Bottom line: Diversify your portfolio by risk, not industry.

Have your views of the "buy and hold" approach to investing changed?
Brian Graney: They have. In fact, I believe in buy and hold even more now than I did a year ago. However, I've seen buy and hold misconstrued more and more in the past year, sometimes grossly so. If you buy a poor quality company or pay too much, holding on to your position for years and years won't necessarily bail you out. But finding great businesses run by smart people, buying them at a discount to their intrinsic values, and holding onto them is still one of the best strategies out there. Price fluctuations steal the headlines in the short-term. But over long stretches of time, fundamental value still carries the day. I don't see how last year's events do anything but reinforce that thinking.

Bill Barker (TMF Max): I was wondering this morning, "Hey, if the Nasdaq were simply to move up 11% per year starting today, how long would it take to get back to 5000?" The answer is nine years, and we're already a year away from when the Nasdaq first hit 5000. So, I think that's one way of framing some of your views on expectations, and buy and hold approaches generally. If the Nasdaq just operates in the next decade in line with the normal historical returns of the U.S. stock market, the 2000-2010 decade will be one of no returns for those that bought in completely at the top (other than dividends, which are pretty paltry in the Nasdaq). There's nothing terribly alarmist about that expectation, either -- Japan's stock market just touched a 16-year low today, so a decade or more with no reward from the market is hardly unprecedented.

Of course for those that are now regularly adding money to the markets via their 401(k) or other retirement vehicles, that would mean that from here on out, should 11% returns from that portion of the market come back, right now would be a perfectly fine and rewarding time to be buying equities. We'll just have to come back in nine years and see.

Any comments on what investors should do now?
Ann Coleman
(TMF AnnC): First, don't compound the mistake of buying high with selling low. You might want to sell a stock that has dropped dramatically, but not just because it dropped. On the other hand, you don't want to hang on forever, hoping against hope that your once-promising tech company will rise from the ashes.

The confusion arises from thinking about selling in the context of a stock's price history. The past matters not. What matters is the price today and the price next year. You can't get back money that has been lost. All you can do is start from where you are now and try to earn the best return you can in the market that is coming.

The economy and the market will recover. So how do you know where a company will be in 2 years, 5 years, 10 years? Not by its price history. Earnings history, well, now, that's another story.

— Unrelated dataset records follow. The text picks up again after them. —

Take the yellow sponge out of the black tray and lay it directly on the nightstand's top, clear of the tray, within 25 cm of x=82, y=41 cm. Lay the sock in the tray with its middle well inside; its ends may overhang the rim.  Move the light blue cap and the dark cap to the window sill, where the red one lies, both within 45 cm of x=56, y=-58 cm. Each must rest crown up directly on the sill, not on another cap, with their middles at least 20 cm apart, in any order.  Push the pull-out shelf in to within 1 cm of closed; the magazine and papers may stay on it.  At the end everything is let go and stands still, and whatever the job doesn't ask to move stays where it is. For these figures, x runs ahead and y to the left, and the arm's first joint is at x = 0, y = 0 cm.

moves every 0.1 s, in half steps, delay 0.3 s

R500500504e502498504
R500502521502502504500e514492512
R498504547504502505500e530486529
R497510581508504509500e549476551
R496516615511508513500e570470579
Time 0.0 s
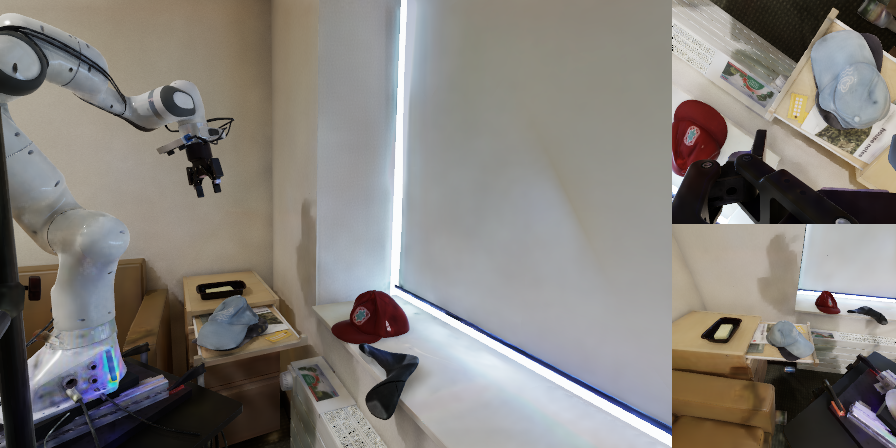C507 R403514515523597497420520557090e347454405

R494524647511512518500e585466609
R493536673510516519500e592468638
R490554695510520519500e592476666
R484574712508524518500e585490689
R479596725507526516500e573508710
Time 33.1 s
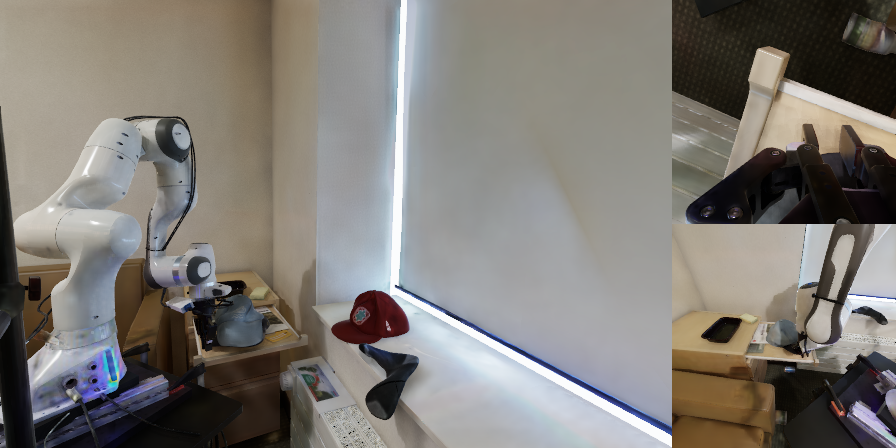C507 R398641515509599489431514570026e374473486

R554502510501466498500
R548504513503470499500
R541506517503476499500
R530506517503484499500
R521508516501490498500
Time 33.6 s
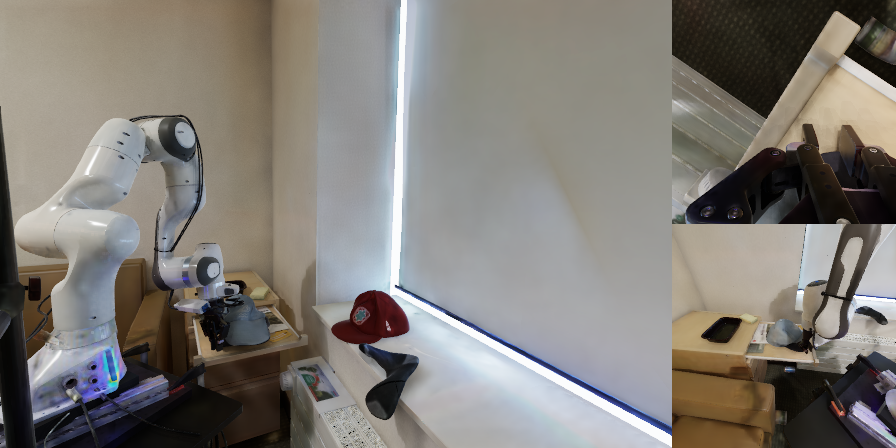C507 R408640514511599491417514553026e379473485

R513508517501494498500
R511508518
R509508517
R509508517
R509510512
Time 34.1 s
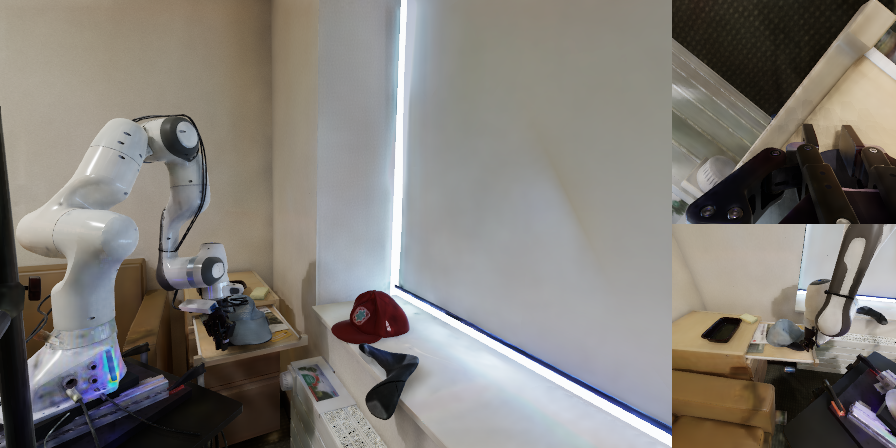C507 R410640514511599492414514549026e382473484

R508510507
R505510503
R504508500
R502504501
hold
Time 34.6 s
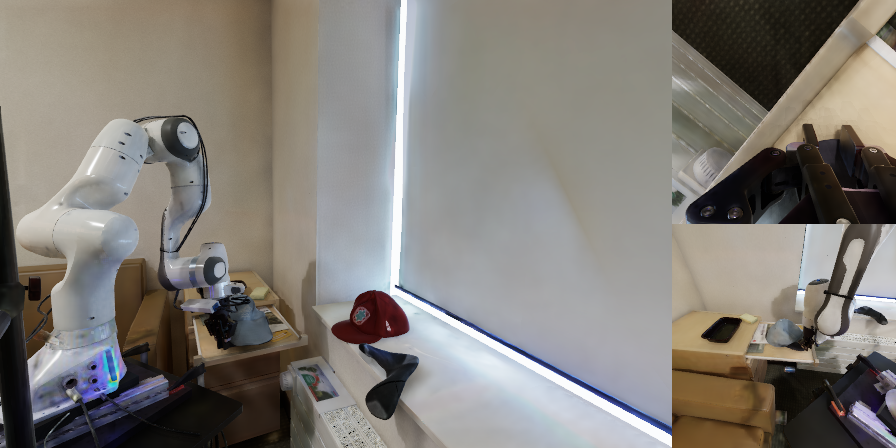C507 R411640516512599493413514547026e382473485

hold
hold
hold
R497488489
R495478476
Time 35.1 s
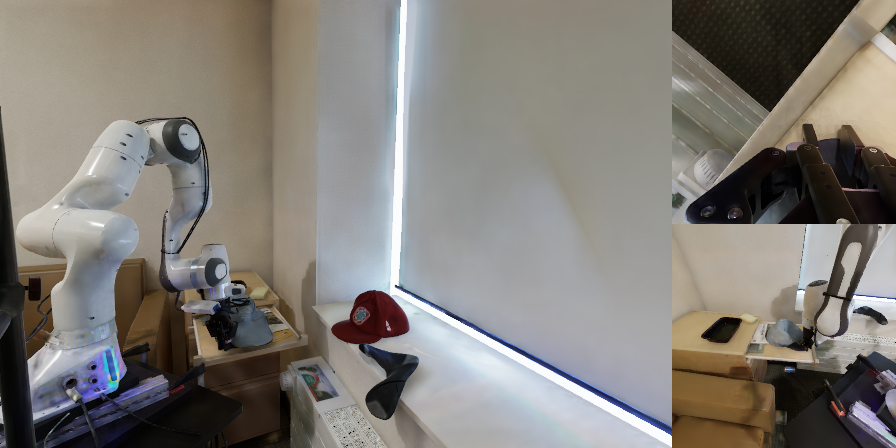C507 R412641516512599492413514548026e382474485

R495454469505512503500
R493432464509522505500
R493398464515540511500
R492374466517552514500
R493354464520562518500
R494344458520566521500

Investing keeps coming back to basic, fundamental analysis, darn it. There just don't seem to be any short cuts. Reading annual reports, checking out the competition, assessing management, that's what you do when you buy a stock, right? (Right?) That's what you do before you sell one, too.

Brian Graney: Keep looking for good companies with good managements that are priced low relative to the cash they will spit out over their lifetimes. The search never ends, regardless of which direction the market indices are headed at the moment.

Rick Aristotle Munarriz (TMF Edible): Odds are you've lost a good deal of money in the market lately. Odds are that no one will be able to string the right words together to make you feel better about your situation. If I can suggest history as a security blanket, knowing that every bear market has eventually brought on new highs, would it comfort you? If I point to valuations, noting how companies are earning far more today than they did back in the winter of 1998, would that color in your pessimism with optimistic pastels? Probably not, so let me just ask you one favor -- keep your head up. We've been through this before. We'll be through it again, no doubt. But we've made it through every single time. Onward.